How to Index Elasticsearch

How to Index Elasticsearch

Updated October 2020

An Index in Elasticsearch is used to both organize and distribute data within a cluster.  In this post we will define both components of an Index and then outline how to create, add to, delete, and reindex Indicies in Elasticsearch.  We will also touch on querying, but querying will be covered in more depth in subsequent posts.

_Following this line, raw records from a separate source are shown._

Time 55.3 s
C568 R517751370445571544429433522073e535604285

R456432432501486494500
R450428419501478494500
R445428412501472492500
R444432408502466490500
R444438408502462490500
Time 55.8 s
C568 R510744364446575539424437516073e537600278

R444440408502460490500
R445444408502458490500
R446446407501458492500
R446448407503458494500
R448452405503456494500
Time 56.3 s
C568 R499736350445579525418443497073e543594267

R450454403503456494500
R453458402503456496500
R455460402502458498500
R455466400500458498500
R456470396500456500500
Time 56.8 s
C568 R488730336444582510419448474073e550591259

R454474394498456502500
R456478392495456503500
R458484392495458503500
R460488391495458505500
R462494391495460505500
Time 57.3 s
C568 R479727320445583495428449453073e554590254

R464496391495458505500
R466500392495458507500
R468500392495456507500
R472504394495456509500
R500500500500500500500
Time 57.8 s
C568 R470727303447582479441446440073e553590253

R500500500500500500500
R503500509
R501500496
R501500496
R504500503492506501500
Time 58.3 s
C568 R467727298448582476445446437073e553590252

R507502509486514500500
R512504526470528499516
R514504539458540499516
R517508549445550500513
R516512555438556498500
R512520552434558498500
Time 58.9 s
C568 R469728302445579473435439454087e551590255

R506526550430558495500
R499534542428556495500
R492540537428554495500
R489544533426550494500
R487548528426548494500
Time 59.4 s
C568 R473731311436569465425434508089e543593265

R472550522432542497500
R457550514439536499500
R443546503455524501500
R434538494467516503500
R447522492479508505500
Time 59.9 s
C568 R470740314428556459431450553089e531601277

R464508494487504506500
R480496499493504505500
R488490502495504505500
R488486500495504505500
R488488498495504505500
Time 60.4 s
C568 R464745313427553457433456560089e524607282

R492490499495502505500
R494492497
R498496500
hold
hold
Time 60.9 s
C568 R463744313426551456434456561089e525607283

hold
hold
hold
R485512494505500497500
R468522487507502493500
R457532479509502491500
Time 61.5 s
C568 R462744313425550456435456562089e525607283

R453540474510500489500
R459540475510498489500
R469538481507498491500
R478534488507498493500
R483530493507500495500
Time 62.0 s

Table of Contents: Click to jump to section

Before we get started though, let’s pause and look at how Elastic* breaks up the definition of an Index into its two parts.  Firstly, “An index is like a ‘database’ in a relational database.  It has a mapping which defines multiple types.”  This first definition is describing an Index as a mechanism to organize data in a user prescribed way.  Secondly, Elastic says, “An index is a logical namespace which maps to one more primary shards and can have zero or more replica shards.”  In this second definition, the Index is being described as a way to allocate data within an Elasticsearch cluster.

*A note on the above linked Elastic article.  That article is several years old and talks about Types in a way we don’t here.  Over the last few years Elastic has decreased its reliance on Types.  Currently, the most common Type is “_doc”, and we won’t be getting more into them in this post.  Despite the changing role of Types, we liked the old definition of Index, included in the article, which still holds true today.

A quick note on capitalization.  In this post we’ve chosen to capitalize Index and Document throughout.  We felt it was helpful to readers to see these terms capitalized to distinguish them from their every day meanings.

Let’s first dive into how Indices are used to organize data.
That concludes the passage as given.